Entrei pela porta de trás do carro. Em vez de anunciar o nome do motorista, falei meu nome.
- Fabrício? - Fabrício!
A gente partiu para minha casa em Petrópolis. Estranhei o caminho, muito diferente dos itinerários tradicionais pelas avenidas principais. Não opinei, devia ser uma rota mais rápida e alternativa do Waze.
De repente, o sistema do Uber caiu. Como se a viagem tivesse sido cancelada pelo usuário. Como se eu não tivesse embarcado. Acreditei que fosse um bug. Não havia como conferir e tirar a teima porque não contava com o mapa do trajeto em tempo real. Para mim, era uma andança no escuro desprovida de controle, de monitoramento, encaminhada e paga por um terceiro.

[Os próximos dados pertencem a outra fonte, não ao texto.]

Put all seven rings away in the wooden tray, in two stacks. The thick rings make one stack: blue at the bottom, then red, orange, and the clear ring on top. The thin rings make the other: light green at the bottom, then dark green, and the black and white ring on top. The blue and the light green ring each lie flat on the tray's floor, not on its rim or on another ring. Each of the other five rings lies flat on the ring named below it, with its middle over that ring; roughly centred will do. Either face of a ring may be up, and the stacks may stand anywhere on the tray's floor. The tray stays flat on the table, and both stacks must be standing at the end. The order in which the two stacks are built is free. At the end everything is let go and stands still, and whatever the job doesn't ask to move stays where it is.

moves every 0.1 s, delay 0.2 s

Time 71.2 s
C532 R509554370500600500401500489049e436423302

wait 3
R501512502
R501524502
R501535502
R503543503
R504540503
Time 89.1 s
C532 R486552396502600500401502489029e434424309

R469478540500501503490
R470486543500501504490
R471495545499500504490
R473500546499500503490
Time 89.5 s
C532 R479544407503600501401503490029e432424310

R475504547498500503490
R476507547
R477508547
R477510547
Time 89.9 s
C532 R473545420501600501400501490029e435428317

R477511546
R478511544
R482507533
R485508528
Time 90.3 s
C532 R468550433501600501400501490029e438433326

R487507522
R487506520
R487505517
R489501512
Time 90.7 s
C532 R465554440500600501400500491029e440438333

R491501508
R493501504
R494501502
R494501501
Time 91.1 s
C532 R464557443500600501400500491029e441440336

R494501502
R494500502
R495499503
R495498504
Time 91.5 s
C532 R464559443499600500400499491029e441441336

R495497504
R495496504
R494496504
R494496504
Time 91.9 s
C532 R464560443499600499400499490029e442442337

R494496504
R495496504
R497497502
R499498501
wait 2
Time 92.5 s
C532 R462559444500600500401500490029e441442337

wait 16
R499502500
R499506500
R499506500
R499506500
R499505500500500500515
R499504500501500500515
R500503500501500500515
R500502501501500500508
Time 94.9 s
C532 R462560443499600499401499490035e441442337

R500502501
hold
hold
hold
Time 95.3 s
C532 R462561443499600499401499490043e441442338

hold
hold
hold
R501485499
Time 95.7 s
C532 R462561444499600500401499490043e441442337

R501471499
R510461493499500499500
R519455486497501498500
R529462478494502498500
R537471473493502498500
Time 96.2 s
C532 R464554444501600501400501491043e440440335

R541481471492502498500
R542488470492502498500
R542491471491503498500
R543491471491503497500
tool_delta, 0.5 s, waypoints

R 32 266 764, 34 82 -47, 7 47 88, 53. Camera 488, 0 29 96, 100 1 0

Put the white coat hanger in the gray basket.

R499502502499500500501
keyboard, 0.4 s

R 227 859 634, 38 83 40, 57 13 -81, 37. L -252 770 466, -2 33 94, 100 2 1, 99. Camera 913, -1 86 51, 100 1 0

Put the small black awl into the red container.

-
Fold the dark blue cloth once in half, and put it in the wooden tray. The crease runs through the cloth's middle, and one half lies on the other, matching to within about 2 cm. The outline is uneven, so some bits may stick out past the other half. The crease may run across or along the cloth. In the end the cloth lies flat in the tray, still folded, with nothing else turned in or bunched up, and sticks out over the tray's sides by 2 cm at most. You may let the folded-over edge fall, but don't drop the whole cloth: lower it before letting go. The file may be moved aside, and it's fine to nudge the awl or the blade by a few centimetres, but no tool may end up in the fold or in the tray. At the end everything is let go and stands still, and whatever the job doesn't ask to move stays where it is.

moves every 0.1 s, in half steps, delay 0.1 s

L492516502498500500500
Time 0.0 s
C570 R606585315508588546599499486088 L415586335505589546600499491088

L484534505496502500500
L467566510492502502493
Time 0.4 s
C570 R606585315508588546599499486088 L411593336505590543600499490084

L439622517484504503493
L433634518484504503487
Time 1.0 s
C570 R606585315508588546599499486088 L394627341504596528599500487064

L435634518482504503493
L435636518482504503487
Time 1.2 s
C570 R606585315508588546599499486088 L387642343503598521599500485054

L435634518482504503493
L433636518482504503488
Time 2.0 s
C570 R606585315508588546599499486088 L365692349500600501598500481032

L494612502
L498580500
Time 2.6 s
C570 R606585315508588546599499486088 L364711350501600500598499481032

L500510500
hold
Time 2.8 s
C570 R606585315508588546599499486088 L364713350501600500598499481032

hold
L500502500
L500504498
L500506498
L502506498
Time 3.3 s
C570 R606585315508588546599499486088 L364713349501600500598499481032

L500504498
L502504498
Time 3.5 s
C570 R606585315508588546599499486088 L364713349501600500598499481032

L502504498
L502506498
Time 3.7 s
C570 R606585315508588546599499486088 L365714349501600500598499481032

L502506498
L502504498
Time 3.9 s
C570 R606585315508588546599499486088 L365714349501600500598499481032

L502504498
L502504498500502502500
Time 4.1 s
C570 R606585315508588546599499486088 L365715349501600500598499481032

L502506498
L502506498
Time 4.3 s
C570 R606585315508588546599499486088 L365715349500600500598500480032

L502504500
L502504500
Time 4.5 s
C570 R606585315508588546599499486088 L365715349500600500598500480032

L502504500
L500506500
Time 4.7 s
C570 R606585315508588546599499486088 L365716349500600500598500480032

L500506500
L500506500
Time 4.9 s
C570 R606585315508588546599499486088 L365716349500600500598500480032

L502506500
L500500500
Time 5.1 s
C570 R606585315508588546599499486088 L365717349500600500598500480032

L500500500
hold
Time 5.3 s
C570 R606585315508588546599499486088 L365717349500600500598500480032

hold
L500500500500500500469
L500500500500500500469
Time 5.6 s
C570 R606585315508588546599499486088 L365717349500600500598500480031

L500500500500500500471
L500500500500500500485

Ele desligou e ligou o celular, e não existia mais nenhuma corrida em andamento. Nossos dados desapareceram, o aplicativo sequer apresentava algum registro de sua ocorrência.
Ele explicou a situação embaraçosa, sua incapacidade de seguir adiante. Retruquei que não havia como descer à 1h da matina, em bairro distante, que não se mostrava residencial, naquele deserto. Além do perigo e da insegurança, encontraria sérias dificuldades para localizar um novo veículo. Faltavam-me, inclusive, referências geográficas para dizer onde estava.
Sugeri de imediato uma solução: pagar com Pix. O motorista não tinha Pix.
Não sou de me entregar sem luta. Pensei, pensei e, no desespero da carência, ofereci o único pertence de que desfrutava no momento: o meu livro. - Aceita meu livro autografado como pagamento? Se ele recusasse, eu me sentiria o mais rejeitado dos escritores. Meu coração seria despejado num sebo. Corri um risco desnecessário para o amor-próprio.
Mas não é que ele aceitou? Ufa!
Talvez tenha sido para se livrar do problema, encerrar o nosso capítulo de constrangimento. Eu nem quis questionar o mérito da sua concordância. Logo perguntei seu nome para fazer a dedicatória e resolver o assunto (vá que ele mudasse de ideia).
Ele disse:
- Escreva para mim: Fabrício!
Era evidente que se tratava de um carro errado. Na minha entrada, o motorista pensou que o estava chamando quando eu só me apresentava. O equívoco partiu dos nomes iguais. Conheci um imprevisível xará. Essa história de pedir viagem por aplicativo em nome de alguém jamais dará certo. É princípio de confusão. É oferecer carona para o acaso.
Ainda não tenho certeza se ganhei um leitor, permaneço em dúvida. Desconfio que ele pode espalhar que aquele Carpinejar é mão de vaca, não tem dinheiro para nada.